Learn about Fire

  • Fire is FAST! In less than 30 seconds a small flame can turn into a major fire. It only takes minutes for thick black smoke to fill a house or for it to be engulfed in flames.
  • Fire is HOT! Heat is more threatening than flames. Room temperatures in a fire can be 100 degrees at floor level and rise to 600 degrees at eye level. Inhaling this super-hot air will scorch your lungs and melt clothes to your skin.
  • Fire is DARK! Fire starts bright, but quickly produces black smoke and complete darkness.
  • Fire is DEADLY! Smoke and toxic gases kill more people than flames do. Fire produces poisonous gases that make you disoriented and drowsy. Asphyxiation is the leading cause of fire deaths, exceeding burns by a 3-to-1 ratio.

Hundreds of thousands of acres and countless homes are burned by fire every year in California. Like earthquakes, wildfires are common in our area. Wildfire is necessary for nature to regenerate itself. As homes continue to be built in fire prone areas, being prepared is even more important. Preparing your home increases the chance that your home can withstand an approaching wildfire and improves safety for firefighters.

Structure Fires

House of Fire

Before a Structure Fire

  • Install smoke alarms on every level of your residence. Place them outside sleeping, at the top of stairways, and near the kitchen. Check the batteries monthly and change them out every six months.
  • Smoke alarms become less affective with age. Replace them every ten years.
  • Inspect and know how to operate your fire extinguisher.
  • Identify escapes routes from your home. See the Make a Disaster Plan section for more information.
  • Practice your escape routes while crawling. Practice with your eyes closed to ensure you could do it in heavy smoke. Remember to feel doors before opening them. If they are hot to the touch, find another exit.
  • Conduct a home fire drill twice a year (Especially important if you have children).

During a Fire

  • If your clothes catch fire: stop, drop and roll until you are extinguished. Do Not Run. Call 911.
  • Think of your escape route, cover your mouth and crawl on your hands and knees. Check closed doors before you open them. Use the back of your hand to check if the door is hot.
  • If the door is hot, find an alternate route. If you cannot escape, hang a light-colored sheet out a window to alert emergency response personnel to your location.
  • If the door is cool, open it cautiously and close it behind you. Closing doors behind you slows the spread of fire.
  • Once you escape, call 9-1-1. Do not reenter the building.

Home Fire Safety Tips

Keep a space heater a minimum of three feet away from flammable items.

Do not use kerosene lanterns or stoves indoors.

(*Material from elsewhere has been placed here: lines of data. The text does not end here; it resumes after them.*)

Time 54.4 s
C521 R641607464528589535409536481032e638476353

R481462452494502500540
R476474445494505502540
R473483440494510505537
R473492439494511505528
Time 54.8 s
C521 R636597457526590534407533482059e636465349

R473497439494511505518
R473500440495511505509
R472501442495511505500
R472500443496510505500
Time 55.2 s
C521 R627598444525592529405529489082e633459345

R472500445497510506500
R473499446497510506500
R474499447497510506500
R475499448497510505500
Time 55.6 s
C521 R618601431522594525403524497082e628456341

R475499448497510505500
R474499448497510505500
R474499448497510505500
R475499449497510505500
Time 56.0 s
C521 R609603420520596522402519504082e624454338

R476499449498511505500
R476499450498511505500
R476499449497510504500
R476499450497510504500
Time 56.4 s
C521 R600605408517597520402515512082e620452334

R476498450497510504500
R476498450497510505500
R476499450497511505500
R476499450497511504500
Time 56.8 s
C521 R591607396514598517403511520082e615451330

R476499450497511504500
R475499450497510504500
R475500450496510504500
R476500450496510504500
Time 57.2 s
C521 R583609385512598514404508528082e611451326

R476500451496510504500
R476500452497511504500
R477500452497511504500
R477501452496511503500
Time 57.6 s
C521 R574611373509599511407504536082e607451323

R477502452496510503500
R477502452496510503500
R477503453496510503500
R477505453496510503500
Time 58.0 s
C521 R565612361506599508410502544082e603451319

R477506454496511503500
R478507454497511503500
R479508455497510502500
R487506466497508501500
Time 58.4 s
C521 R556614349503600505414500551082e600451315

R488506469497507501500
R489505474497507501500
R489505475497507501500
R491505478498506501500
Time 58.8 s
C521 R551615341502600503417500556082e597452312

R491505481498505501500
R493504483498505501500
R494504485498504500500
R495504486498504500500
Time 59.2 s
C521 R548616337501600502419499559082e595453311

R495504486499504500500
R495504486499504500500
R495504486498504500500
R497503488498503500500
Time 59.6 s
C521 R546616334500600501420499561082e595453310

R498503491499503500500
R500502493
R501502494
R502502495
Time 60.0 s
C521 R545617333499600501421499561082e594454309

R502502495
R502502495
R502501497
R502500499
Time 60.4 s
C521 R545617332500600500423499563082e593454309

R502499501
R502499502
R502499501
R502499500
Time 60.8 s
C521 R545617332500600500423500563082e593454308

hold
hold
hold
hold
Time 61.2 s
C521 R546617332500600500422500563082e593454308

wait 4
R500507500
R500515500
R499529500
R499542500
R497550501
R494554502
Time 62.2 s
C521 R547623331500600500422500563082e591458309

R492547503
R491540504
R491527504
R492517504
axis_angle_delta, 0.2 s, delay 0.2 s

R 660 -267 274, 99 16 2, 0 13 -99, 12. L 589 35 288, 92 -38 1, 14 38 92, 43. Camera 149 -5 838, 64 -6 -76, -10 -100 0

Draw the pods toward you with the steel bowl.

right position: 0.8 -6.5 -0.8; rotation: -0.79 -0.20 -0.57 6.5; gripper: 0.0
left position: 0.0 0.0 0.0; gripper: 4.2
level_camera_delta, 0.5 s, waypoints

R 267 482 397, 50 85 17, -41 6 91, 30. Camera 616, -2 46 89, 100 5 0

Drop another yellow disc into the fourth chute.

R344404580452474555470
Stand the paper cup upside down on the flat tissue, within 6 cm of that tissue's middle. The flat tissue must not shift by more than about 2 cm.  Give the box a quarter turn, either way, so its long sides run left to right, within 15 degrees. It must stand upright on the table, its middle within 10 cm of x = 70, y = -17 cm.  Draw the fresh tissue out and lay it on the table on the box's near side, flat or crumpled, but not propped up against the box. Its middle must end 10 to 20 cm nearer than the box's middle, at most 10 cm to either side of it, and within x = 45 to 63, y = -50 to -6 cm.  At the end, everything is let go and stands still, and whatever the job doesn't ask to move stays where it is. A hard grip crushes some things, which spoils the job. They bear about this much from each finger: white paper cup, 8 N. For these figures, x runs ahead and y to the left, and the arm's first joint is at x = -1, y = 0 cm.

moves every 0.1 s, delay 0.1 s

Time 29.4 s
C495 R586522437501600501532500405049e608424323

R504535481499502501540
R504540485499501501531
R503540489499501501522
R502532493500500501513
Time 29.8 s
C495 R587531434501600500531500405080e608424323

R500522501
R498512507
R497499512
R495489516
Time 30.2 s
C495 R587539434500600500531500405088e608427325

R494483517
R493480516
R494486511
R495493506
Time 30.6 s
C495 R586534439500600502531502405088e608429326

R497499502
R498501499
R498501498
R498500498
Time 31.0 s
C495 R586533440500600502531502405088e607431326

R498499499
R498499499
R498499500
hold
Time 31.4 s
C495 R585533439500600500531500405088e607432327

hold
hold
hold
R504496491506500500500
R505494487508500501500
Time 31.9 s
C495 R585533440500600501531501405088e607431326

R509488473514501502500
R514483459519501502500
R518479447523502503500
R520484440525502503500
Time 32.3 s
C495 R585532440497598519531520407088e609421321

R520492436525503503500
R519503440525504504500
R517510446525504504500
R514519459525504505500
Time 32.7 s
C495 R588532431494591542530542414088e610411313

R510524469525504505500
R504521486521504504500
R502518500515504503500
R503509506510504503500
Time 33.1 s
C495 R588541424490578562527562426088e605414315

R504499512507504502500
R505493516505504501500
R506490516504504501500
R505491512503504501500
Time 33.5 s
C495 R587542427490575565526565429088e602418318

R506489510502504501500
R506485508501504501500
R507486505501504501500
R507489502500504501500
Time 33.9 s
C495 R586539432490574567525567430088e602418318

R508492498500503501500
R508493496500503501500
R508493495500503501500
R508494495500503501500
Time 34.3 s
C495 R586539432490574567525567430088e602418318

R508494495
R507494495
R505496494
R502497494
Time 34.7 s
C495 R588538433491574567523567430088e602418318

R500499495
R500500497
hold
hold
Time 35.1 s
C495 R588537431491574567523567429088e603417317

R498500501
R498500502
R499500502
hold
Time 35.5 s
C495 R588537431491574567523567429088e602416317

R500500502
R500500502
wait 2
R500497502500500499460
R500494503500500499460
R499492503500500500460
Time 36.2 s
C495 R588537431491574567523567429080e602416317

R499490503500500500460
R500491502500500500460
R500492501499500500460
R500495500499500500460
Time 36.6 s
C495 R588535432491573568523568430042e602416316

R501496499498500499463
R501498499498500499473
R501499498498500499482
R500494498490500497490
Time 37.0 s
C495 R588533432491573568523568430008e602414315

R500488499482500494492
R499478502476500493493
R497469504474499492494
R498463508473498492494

Have heating units inspected and cleaned annually by a certified specialist.

Do not leave the clothes dryer on when no one is home.

Do not leave candles unattended.

Purchase UL approved lighting. Be extremely careful with holiday lighting. Do not overload circuits or leave Christmas trees lit while no one is home.




Before a Wildfire Threatens

  • Visit the FireSafe Council website.
  • Create a safety zone around your home. Safety zone size depends on the terrain you live in. Homes on steep slopes or in forests, will need larger safety zones. 30 to 100 feet is recommended for most homes.
  • Remove all flammable vegetation around your home and property. Remove leaves and rubbish from under structures. Regularly clean roof and gutters.
  • Enclose eaves and overhangs to prevent flammable materials and rising heat from become trapped.
  • Thin a 15-foot space between tree crowns and remove limbs within 15 feet of the ground.
  • Remove dead tree branches that extend over the roof.
  • Prune tree branches and shrubs within 15 feet of a stovepipe or chimney outlet.
  • Ask the power company to clear branches from power lines.
  • Clear a 10-ft area around propane tanks and barbecues.
  • Dispose of fireplace and grill ashes appropriately.
  • Store firewood at least 100 ft away from your home and preferably uphill.
  • Maintain adequate water source, such as a well, pool or hydrant.
  • Have garden hoses and ladders available that can reach all areas of your home and other structures.

When a Wildfire Is Headed Towards Your Home

If you are told to evacuate, do so immediately.

If the wildfire is not an immediate threat:

  • Back your car into the garage. Leave the keys in the ignition.
  • Confine your pets to one room or put them in the car if you are evacuating immediately.
  • Put on protective clothing.
  • Put your disaster kit in your car.

If you have plenty of time:

  • Close windows, vents, and doors. Remove lightweight curtains
  • Pull flammable furniture away from windows and glass doors. (Radiant heat can ignite objects indoors)
  • Seal attic and ground vents with plywood.
  • Turn off propane tanks.
  • Ensure garden hoses are connected to outside taps.
  • Place a ladder against the house in plain view for emergency personnel.
  • Disconnect automatic garage door openers and close the garage door.
  • Remove shrubs within 15 feet of the home.
  • When you leave, turn on house lights to make house more visible, and leave doors unlocked to enable firefighters to make entry if necessary.